ICWs have been adopted elsewhere in Ireland for a variety of reasons. These include the treatment of landfill leachate, hotel wastewater and diffuse inputs in a city centre context, with many ecosystem service co-benefits^[3]. Regulatory agencies, particularly the Irish EPA, have resisted granting consents for the installation of ICWs, due largely to the narrow terms under which these licences are issued and the exclusion from consideration of inputs to their operation and the wider suite of benefits that they deliver. However, ICW design has become incorporated into Irish Government guidance under the Water Services Investment Programme 2010-2012^[4] which recognises the potential for ICWs to reverse former declines in the ecosystem services of lost natural wetlands. ICWs represent a low-input, multi-service output ‘systemic solutions’ approach contributing to sustainable development by optimising benefits across a range of ecosystem services and beneficiaries, increasing their net economic value.
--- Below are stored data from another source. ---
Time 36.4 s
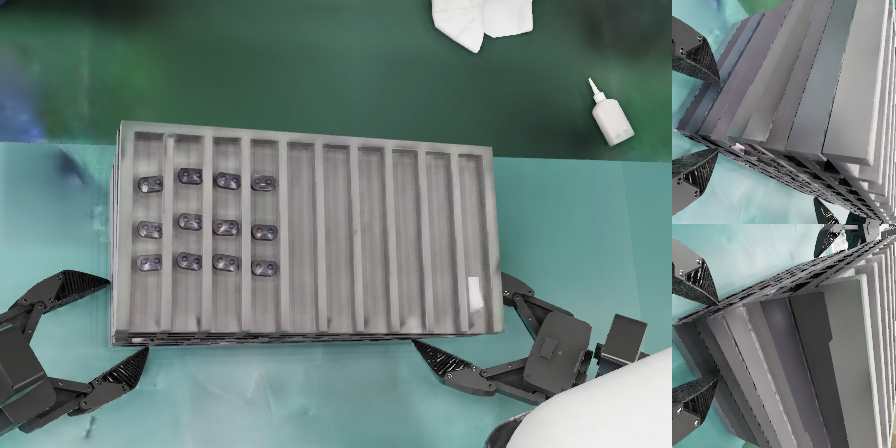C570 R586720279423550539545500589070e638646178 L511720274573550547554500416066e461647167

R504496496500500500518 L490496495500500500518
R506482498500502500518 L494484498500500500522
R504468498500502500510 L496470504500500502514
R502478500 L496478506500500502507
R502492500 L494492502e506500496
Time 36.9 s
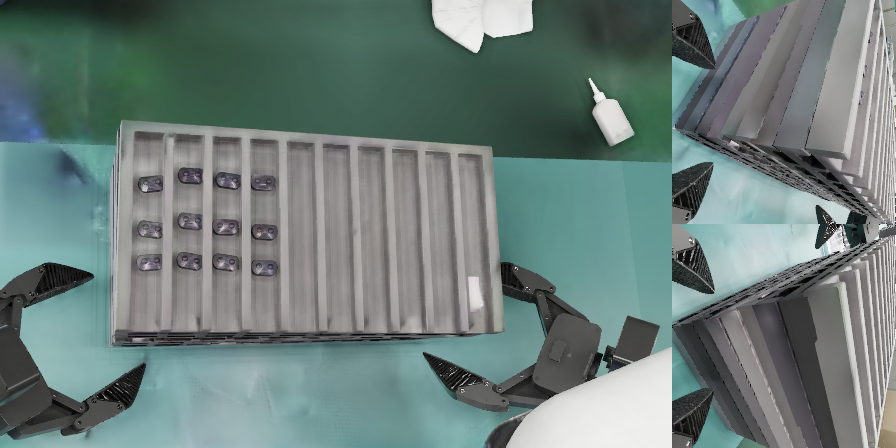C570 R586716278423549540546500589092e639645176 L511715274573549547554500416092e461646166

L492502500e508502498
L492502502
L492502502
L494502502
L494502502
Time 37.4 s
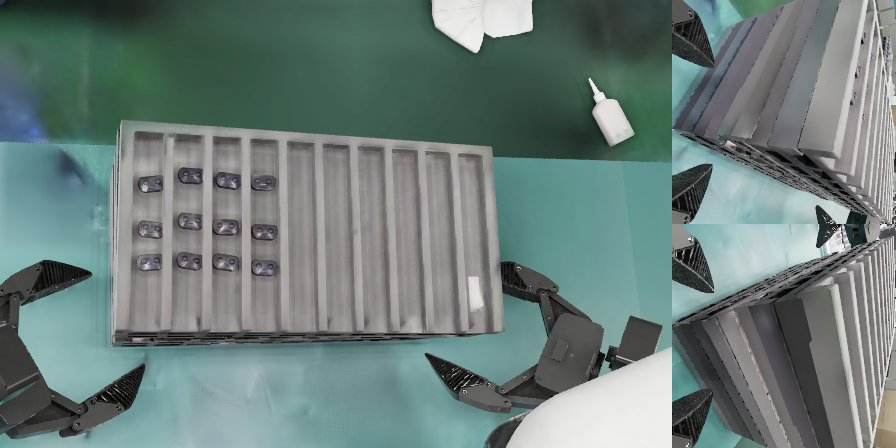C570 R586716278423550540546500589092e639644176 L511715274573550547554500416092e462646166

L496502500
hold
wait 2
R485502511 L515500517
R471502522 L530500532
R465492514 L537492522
New York City’s water supply

New York City derives its water supply from the Cat/Del (Catskills and Delaware) catchments. A contract was negotiated between urban water users and farming and other rural communities in the Cat/Del catchments, in order to undertake measures to maintain high quality water. This has become one of the largest global ‘payment for ecosystem service’ (PES) schemes. This arrangement was formalised as a comprehensive Memorandum of Agreement in 1997. Under the terms of the MOA, the city committed funds of approximately $US350 million (£190 million) with additional investment in a watershed protection programme costing approximately $US1.3 billion (£700 million)^[5].

Though substantial, these figures represent only a small fraction of the financial costs and environmental impacts of alternative conventional engineered solutions to treat more contaminated raw water abstracted downstream. This partnership approach, linking rural and urban stakeholders, is key to maintaining New York City’s pristine water quality and the viability of farming for the foreseeable future..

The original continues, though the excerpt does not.